Judge: Arbitration for former Dolphins trainer in defamation case photo

“Mr. O’Neill’s repeated execution of 10 separate employment agreements containing the arbitration provision … undermines his assertion that he was not afforded an opportunity to understand what he was signing,” Hafele wrote.

The judge also rejected O’Neill’s claims that arbitration is tantamount to a “kangaroo court” because it will be controlled by NFL Commissioner Roger Goodell, who is paid by league owners. Hafele pointed out that Goodell has designated Jay Moyer to serve in his stead.

O’Neill’s attorney Jack Scarola unsuccessfully argued that Moyer, a former NFL general counsel and executive vice president, will simply do Goodell’s bidding. Scarola, Hafele ruled, presented no evidence to back up those claims.

The trainer and former offensive line coach Jim Turner were fired in the wake of allegations by lineman Jonathan Martin that unrelenting racially charged verbal attacks by fellow lineman Richie Incognito prompted him to leave the Dolphins. In the wake of the scandal that rocked the team and rippled through the league, the team released Incognito.

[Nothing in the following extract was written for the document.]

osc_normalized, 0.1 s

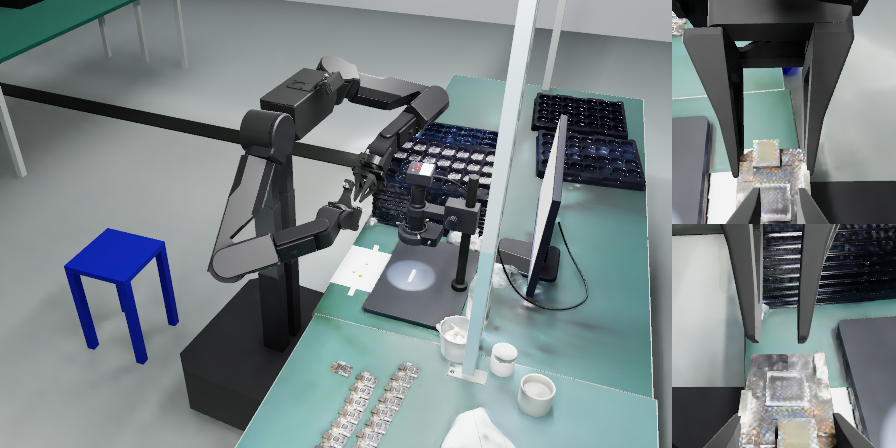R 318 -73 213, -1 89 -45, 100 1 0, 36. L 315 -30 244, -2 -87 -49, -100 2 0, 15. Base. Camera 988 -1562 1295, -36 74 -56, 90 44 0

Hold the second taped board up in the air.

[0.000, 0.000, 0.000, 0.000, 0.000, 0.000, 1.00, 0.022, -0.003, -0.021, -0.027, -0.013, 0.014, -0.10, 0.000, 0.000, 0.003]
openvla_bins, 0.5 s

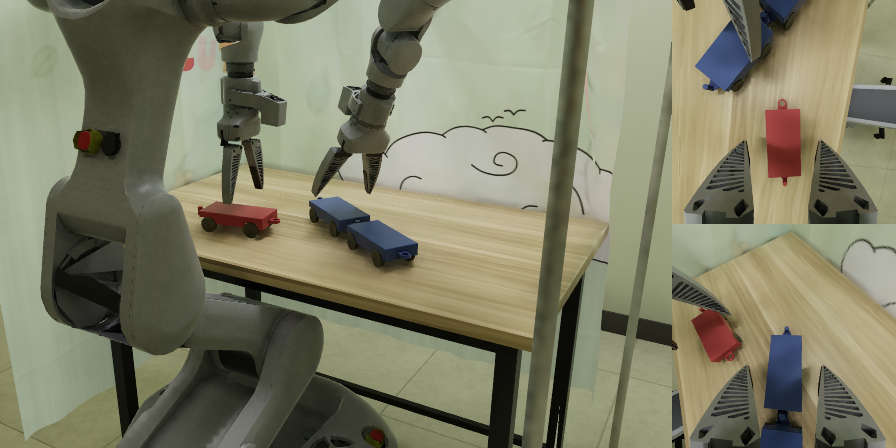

With pressure about locker room bullying mounting, Goodell ordered an investigation into Martin’s allegations that his complaints were ignored. Attorney Ted Wells, who authored the 144-page report, was particularly critical of O’Neill for not cooperating with the investigation. Scarola claimed O’Neill was bound by patient privacy. But, instead of talking to O’Neill, the Dolphins simply fired him, Scarola said.

Fired weeks after being named the league trainer of the year, O’Neill has been unable to find work even as a high school athletic trainer, Scarola has said. He is seeking an unspecified amount in damages.